What sort of work did you do? - there may be something you could do for a few years till that kicks in, or as others say if you are unfit then a pip assessment may be the way forward
Sorry to here what you are being put through and l hope all goes well for you,and l must confess it makes me feel more than a little ashamed when l think that I’ve come on here bleeting about my problems when they are small in comparison to what you have and are going through
Is Pension Credit worth looking into? I would buy gold with your savings.....not counted as an asset...
https://www.ageuk.org.uk/information...ension-credit/
That would depend on the level of pension he receives. I tried to claim job seekers a few years ago, but because I was in receipt of a pension was unable to get any benefits whatsoever. He will need to speak to someone at the Job Centre though to ensure sufficient NI contributions have been paid to receive the State Pension when eligible. Someone in my family lost out because they retired from a job, received a private pension and then when it came to state pension, there was a gap in NI contributions from the time they retired until state retirement age, they then received a smaller state pension. You can sign on for a contributions only benefit.
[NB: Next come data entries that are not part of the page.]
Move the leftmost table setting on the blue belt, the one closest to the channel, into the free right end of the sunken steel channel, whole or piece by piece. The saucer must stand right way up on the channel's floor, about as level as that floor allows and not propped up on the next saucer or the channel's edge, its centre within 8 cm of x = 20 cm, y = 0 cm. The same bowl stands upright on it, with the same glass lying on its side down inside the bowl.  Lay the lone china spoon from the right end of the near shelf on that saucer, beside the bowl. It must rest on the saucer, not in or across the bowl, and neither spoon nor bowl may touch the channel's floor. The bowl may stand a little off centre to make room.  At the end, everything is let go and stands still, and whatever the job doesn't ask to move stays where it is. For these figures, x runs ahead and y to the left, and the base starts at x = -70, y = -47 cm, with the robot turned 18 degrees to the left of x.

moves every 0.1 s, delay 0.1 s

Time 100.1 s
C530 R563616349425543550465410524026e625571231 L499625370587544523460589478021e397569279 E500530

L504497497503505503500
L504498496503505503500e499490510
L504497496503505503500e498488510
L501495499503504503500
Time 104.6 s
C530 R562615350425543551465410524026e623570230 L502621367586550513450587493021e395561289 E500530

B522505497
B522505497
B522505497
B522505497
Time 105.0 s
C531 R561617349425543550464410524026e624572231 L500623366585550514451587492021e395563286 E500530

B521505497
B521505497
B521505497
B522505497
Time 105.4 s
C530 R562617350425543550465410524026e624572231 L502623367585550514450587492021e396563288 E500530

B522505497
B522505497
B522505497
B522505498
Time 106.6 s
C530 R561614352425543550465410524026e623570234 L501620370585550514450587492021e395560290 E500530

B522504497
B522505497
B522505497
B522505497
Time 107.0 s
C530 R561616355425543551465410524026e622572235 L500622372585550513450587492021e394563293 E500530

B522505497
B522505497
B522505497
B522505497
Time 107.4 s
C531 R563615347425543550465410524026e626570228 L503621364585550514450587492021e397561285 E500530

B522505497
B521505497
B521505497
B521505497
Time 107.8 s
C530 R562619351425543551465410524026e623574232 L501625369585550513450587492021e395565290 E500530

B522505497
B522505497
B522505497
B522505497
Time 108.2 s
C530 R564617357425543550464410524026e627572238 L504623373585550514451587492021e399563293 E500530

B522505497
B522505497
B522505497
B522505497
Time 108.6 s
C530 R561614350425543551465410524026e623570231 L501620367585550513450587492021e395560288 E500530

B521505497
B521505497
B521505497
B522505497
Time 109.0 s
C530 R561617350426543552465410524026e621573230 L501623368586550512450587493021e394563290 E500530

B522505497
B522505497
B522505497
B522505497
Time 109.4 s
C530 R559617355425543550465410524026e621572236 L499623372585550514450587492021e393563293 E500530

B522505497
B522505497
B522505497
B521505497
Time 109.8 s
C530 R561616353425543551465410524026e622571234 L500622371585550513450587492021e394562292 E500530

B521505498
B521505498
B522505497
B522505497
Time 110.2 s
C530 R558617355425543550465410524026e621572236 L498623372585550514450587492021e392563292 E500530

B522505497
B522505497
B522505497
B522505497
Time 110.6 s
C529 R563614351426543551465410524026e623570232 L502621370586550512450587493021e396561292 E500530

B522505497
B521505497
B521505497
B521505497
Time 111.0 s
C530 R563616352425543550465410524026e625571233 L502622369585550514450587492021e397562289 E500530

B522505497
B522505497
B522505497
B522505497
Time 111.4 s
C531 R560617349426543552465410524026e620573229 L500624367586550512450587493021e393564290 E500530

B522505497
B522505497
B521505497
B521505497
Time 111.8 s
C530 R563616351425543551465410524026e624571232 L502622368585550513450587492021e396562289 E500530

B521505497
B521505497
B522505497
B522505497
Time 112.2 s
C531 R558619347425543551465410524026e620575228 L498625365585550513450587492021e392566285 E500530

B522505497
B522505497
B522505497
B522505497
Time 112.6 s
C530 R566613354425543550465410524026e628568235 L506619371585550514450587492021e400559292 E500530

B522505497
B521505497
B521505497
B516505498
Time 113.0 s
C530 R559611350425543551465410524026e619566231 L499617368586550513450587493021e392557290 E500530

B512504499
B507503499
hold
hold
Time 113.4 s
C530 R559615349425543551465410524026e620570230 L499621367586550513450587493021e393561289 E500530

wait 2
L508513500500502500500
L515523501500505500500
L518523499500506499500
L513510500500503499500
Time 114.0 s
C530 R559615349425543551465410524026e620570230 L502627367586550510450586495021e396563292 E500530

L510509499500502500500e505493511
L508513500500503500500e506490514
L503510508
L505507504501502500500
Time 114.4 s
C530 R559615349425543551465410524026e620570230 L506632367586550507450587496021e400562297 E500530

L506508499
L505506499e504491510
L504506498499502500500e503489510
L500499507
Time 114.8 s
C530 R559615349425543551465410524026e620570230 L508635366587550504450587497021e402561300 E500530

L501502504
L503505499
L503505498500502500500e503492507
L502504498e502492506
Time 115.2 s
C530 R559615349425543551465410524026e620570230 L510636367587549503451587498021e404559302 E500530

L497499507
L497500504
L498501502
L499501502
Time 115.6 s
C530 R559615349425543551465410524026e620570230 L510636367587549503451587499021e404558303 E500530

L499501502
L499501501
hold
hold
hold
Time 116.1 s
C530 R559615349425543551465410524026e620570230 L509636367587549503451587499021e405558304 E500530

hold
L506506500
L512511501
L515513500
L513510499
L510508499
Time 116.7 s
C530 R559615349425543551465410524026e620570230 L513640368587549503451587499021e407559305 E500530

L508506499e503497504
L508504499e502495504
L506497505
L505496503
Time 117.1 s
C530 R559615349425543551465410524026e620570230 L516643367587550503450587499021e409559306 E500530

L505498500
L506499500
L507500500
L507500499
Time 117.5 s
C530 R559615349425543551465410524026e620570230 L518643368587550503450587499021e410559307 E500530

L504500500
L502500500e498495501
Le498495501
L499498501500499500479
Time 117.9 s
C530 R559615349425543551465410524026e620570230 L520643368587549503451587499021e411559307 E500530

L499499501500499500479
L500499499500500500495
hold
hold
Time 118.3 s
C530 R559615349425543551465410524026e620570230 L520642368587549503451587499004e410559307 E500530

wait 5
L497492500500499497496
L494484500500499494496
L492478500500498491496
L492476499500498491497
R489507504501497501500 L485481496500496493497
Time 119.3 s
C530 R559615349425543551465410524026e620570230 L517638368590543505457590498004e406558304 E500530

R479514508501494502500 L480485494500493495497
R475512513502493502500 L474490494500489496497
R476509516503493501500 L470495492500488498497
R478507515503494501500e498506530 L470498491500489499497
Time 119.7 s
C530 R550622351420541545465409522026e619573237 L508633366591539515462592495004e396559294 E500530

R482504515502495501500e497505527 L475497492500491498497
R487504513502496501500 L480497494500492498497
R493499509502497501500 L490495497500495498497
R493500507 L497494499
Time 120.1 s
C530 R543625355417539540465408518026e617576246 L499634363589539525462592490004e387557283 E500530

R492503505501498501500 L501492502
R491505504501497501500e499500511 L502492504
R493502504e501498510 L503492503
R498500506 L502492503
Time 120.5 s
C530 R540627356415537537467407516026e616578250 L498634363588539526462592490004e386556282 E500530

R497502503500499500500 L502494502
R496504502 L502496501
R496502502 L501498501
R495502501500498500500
Ah - just noticed the words "You may be eligible for Guarantee Credit if you've reached State Pension age"
https://benefits-calculator.turn2us.org.uk/AboutYou
I sometimes use this with clients to check their entitlements. Got to be worth a go.
Everything the OP has remarked in this thread indicates he's eligible for six months worth of contribution-based JSA providing he's seeking work. It matters not whether he has any amount of savings.
Here's the criteria - https://www.gov.uk/jobseekers-allowance/eligibility
Contributions based JSA states
"Contribution-based JSA
You can only apply for contribution-based JSA if you either:
get the severe disability premium, or are entitled to it
got or were entitled to the severe disability premium within the last month and are still eligible for it
I don"t think Since 62 is or was receiving severe disability premiums is he ?
From the same link He qualifies because of his contributions made during the past three years -
‘New style’ JSA
To be eligible for ‘new style’ JSA you’ll need to have worked as an employee and paid Class 1 National Insurance contributions, usually in the last 2 to 3 years. National Insurance credits can also count.